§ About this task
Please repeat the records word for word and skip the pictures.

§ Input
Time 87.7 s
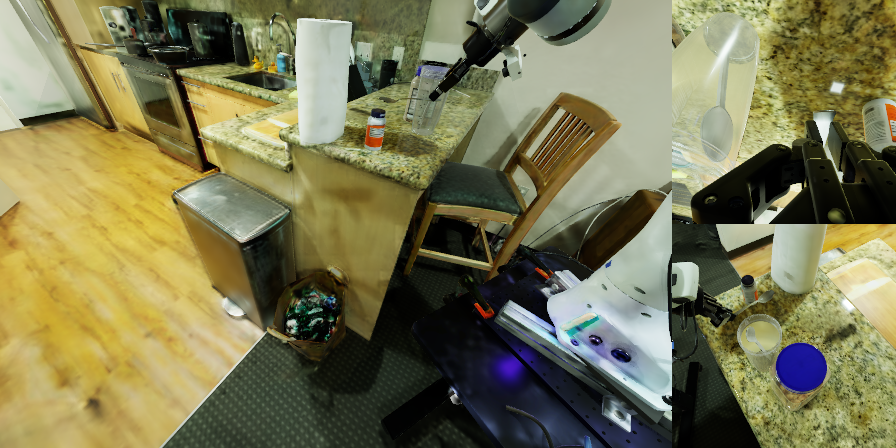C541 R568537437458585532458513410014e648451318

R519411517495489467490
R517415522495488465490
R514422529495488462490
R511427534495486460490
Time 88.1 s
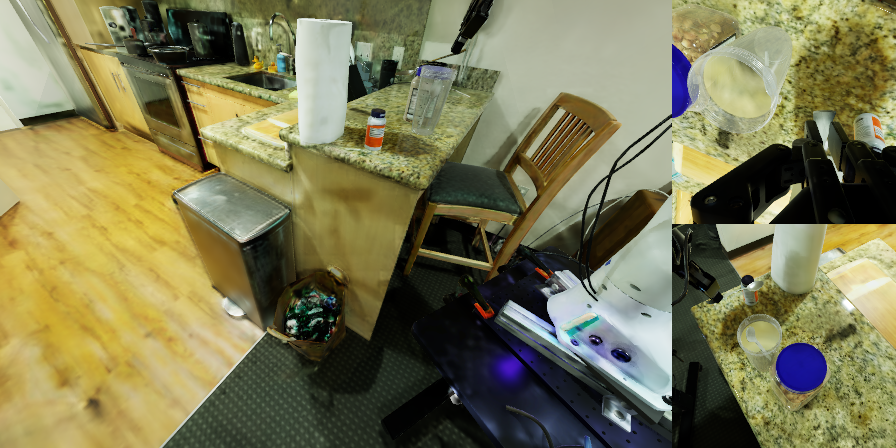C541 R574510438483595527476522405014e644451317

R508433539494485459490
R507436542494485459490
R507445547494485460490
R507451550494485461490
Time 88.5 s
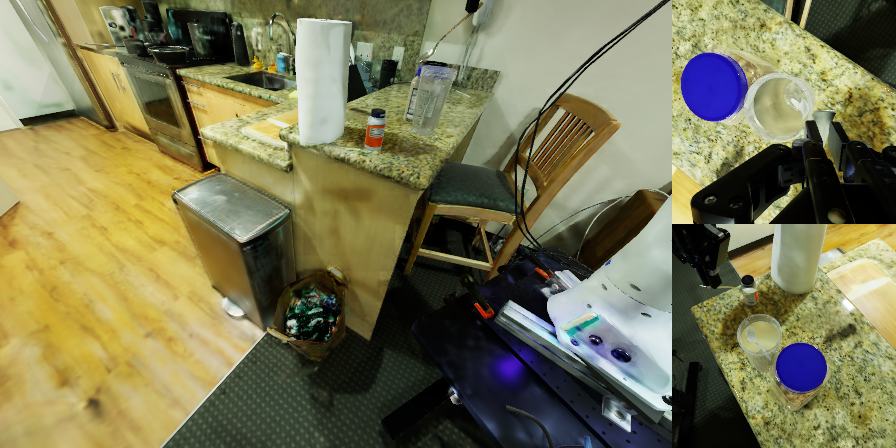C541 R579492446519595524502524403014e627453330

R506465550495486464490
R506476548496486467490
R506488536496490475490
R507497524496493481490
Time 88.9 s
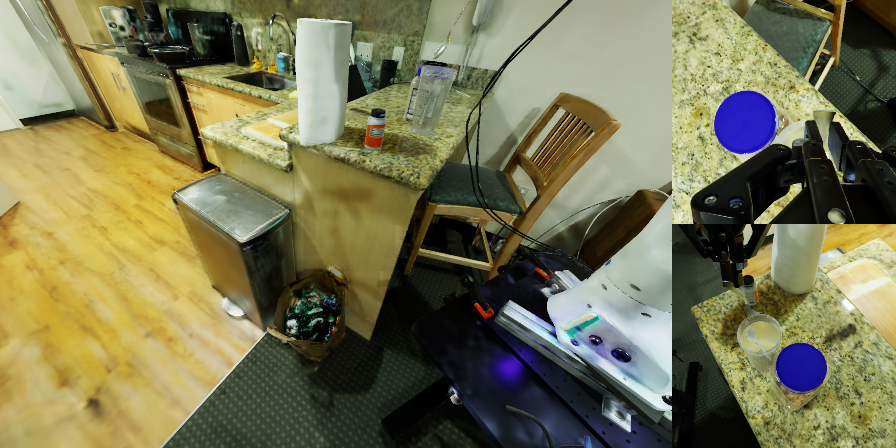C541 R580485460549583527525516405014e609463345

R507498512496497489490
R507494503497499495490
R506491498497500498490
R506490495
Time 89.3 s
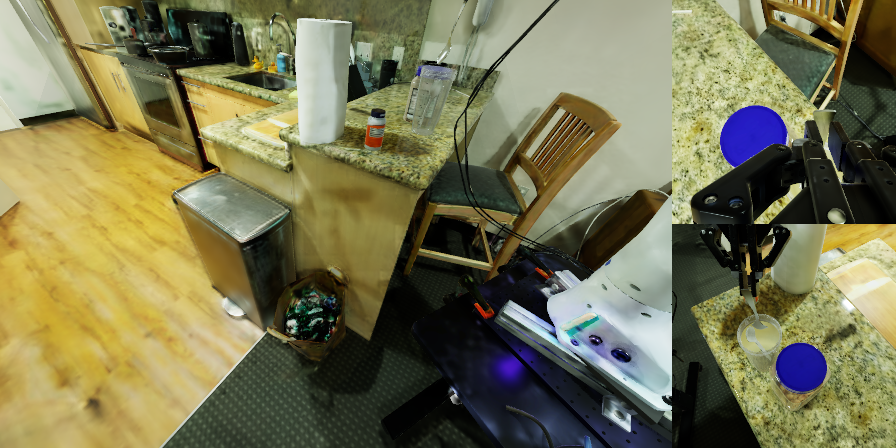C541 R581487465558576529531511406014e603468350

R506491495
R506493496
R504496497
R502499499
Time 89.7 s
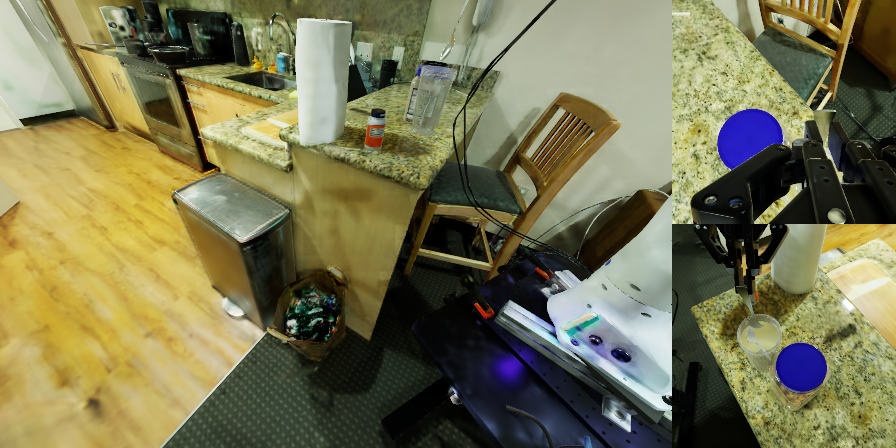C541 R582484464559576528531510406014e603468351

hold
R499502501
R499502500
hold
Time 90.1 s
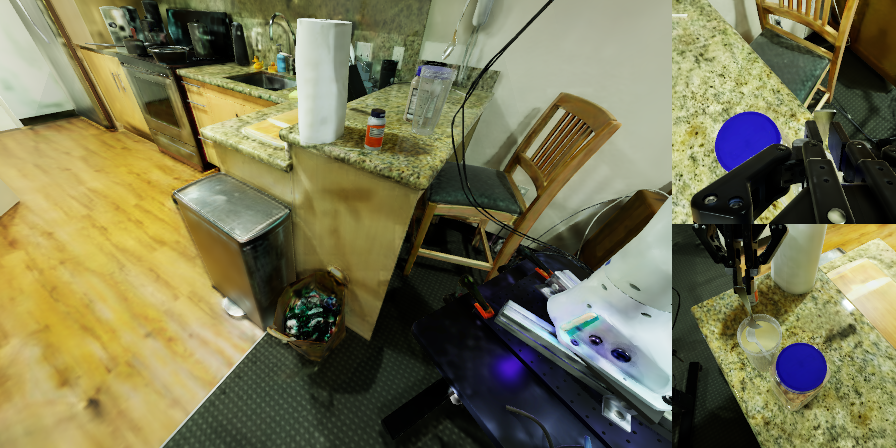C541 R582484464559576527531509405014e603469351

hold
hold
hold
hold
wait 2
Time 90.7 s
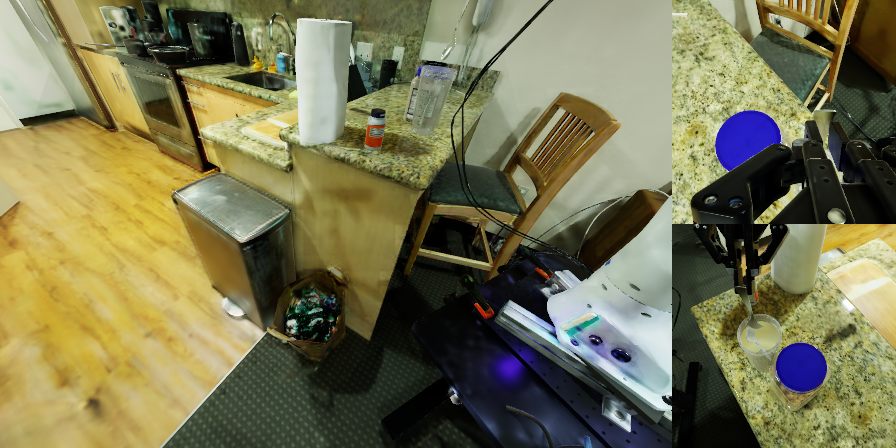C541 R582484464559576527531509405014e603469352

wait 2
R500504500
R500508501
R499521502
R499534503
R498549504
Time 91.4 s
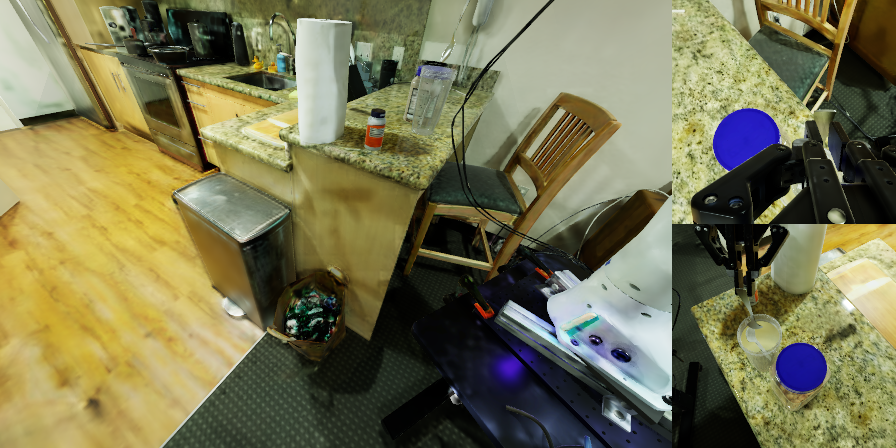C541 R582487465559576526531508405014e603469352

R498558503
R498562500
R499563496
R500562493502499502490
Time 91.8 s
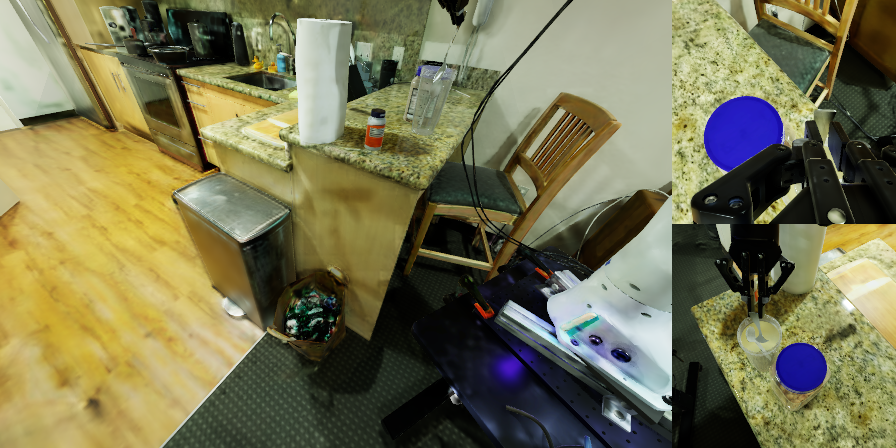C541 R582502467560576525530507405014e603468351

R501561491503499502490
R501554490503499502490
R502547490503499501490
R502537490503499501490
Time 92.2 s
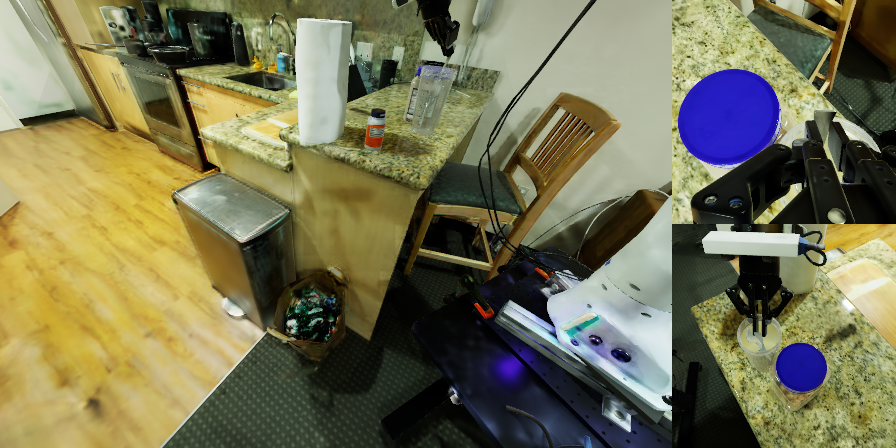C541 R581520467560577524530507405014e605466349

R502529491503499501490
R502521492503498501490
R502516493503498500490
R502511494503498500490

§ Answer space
Time 87.7 s
C541 R568537437458585532458513410014e648451318

R519411517495489467490
R517415522495488465490
R514422529495488462490
R511427534495486460490
Time 88.1 s
C541 R574510438483595527476522405014e644451317

R508433539494485459490
R507436542494485459490
R507445547494485460490
R507451550494485461490
Time 88.5 s
C541 R579492446519595524502524403014e627453330

R506465550495486464490
R506476548496486467490
R506488536496490475490
R507497524496493481490
Time 88.9 s
C541 R580485460549583527525516405014e609463345

R507498512496497489490
R507494503497499495490
R506491498497500498490
R506490495
Time 89.3 s
C541 R581487465558576529531511406014e603468350

R506491495
R506493496
R504496497
R502499499
Time 89.7 s
C541 R582484464559576528531510406014e603468351

hold
R499502501
R499502500
hold
Time 90.1 s
C541 R582484464559576527531509405014e603469351

hold
hold
hold
hold
wait 2
Time 90.7 s
C541 R582484464559576527531509405014e603469352

wait 2
R500504500
R500508501
R499521502
R499534503
R498549504
Time 91.4 s
C541 R582487465559576526531508405014e603469352

R498558503
R498562500
R499563496
R500562493502499502490
Time 91.8 s
C541 R582502467560576525530507405014e603468351

R501561491503499502490
R501554490503499502490
R502547490503499501490
R502537490503499501490
Time 92.2 s
C541 R581520467560577524530507405014e605466349

R502529491503499501490
R502521492503498501490
R502516493503498500490
R502511494503498500490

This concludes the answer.